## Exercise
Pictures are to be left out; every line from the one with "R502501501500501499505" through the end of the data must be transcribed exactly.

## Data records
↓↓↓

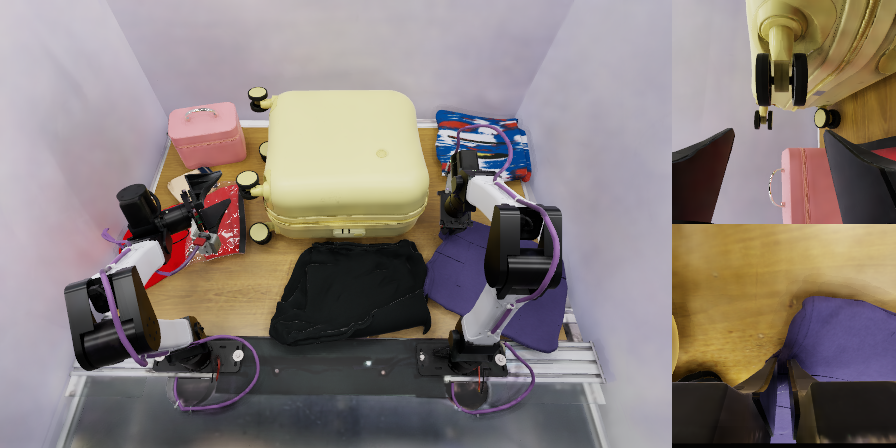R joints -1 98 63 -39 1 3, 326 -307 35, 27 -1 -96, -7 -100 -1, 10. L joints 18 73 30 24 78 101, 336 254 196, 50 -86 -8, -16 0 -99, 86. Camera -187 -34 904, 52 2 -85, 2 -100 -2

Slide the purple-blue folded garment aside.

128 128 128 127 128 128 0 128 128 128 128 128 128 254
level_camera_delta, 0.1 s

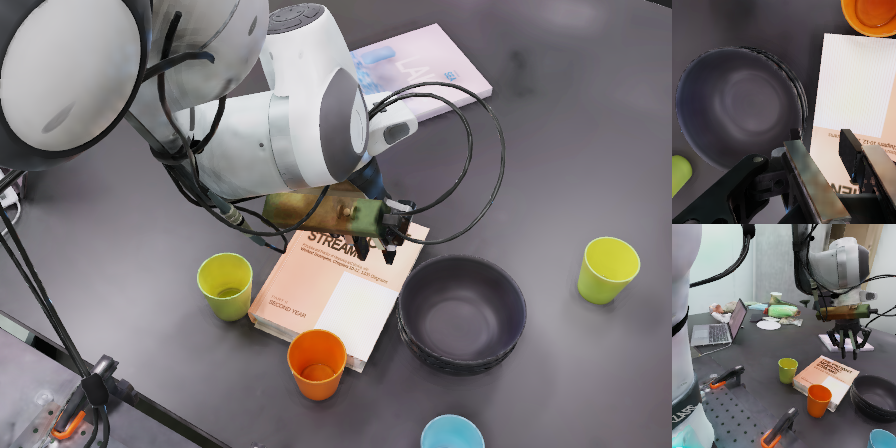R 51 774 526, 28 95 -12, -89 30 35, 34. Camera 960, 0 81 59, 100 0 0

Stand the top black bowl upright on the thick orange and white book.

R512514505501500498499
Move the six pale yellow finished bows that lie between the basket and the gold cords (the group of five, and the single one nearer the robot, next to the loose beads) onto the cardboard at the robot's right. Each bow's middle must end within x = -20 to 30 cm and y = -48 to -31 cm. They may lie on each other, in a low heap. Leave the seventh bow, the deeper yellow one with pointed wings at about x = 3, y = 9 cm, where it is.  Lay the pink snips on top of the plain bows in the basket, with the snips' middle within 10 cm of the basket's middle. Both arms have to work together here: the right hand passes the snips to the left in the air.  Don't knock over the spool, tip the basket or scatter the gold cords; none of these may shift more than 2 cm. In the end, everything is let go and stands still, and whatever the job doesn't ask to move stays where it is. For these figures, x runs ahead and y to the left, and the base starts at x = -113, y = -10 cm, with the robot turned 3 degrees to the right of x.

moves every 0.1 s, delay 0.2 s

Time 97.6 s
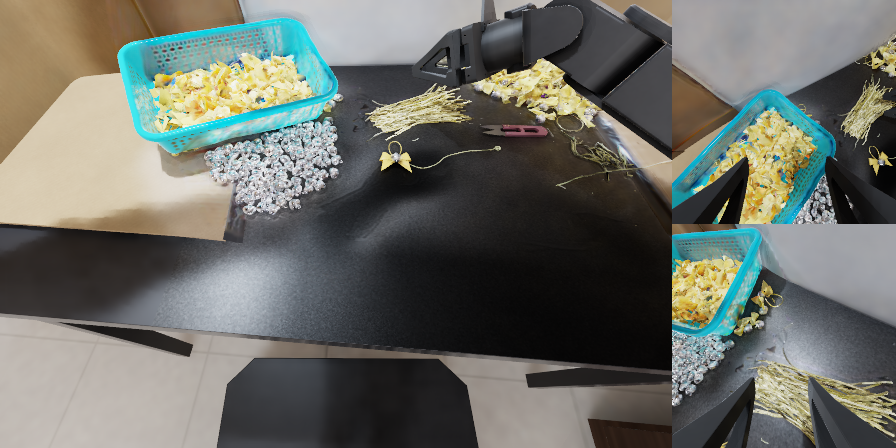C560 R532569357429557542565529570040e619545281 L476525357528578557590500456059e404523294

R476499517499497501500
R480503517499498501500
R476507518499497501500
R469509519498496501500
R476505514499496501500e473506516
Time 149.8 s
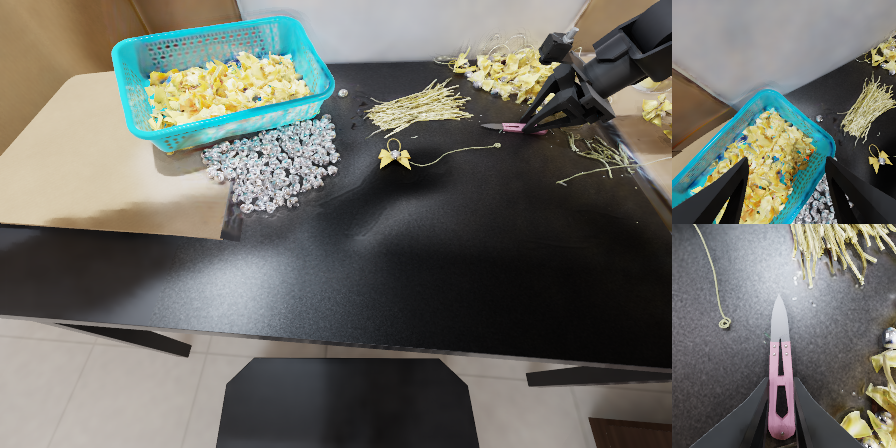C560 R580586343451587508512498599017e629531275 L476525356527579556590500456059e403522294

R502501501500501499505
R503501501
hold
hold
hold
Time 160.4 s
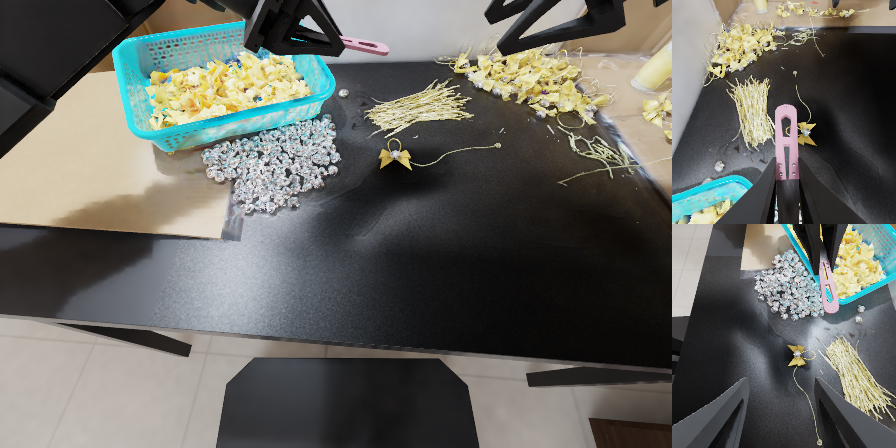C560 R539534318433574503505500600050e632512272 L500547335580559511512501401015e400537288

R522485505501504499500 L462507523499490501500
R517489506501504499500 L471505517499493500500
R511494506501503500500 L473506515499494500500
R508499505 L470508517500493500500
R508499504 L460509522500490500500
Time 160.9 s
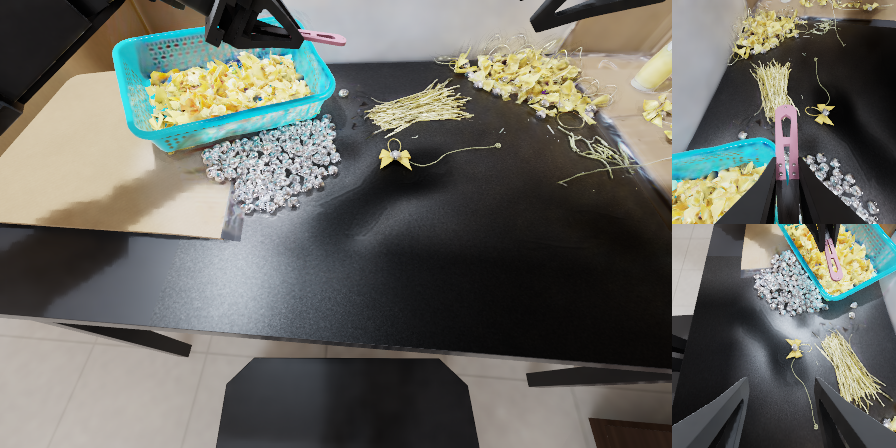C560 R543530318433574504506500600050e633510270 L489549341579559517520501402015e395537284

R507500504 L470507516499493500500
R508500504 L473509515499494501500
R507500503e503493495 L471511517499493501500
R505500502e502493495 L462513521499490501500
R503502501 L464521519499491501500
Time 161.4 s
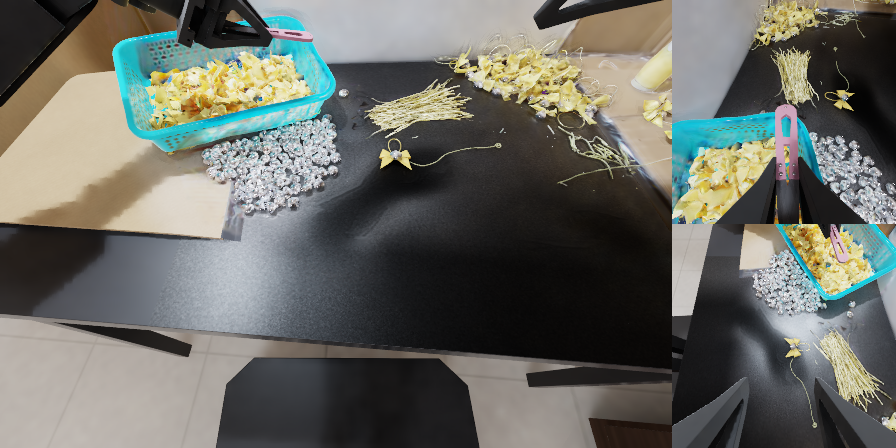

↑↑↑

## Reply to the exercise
R502501501500501499505
R503501501
hold
hold
hold
Time 160.4 s
C560 R539534318433574503505500600050e632512272 L500547335580559511512501401015e400537288

R522485505501504499500 L462507523499490501500
R517489506501504499500 L471505517499493500500
R511494506501503500500 L473506515499494500500
R508499505 L470508517500493500500
R508499504 L460509522500490500500
Time 160.9 s
C560 R543530318433574504506500600050e633510270 L489549341579559517520501402015e395537284

R507500504 L470507516499493500500
R508500504 L473509515499494501500
R507500503e503493495 L471511517499493501500
R505500502e502493495 L462513521499490501500
R503502501 L464521519499491501500
Time 161.4 s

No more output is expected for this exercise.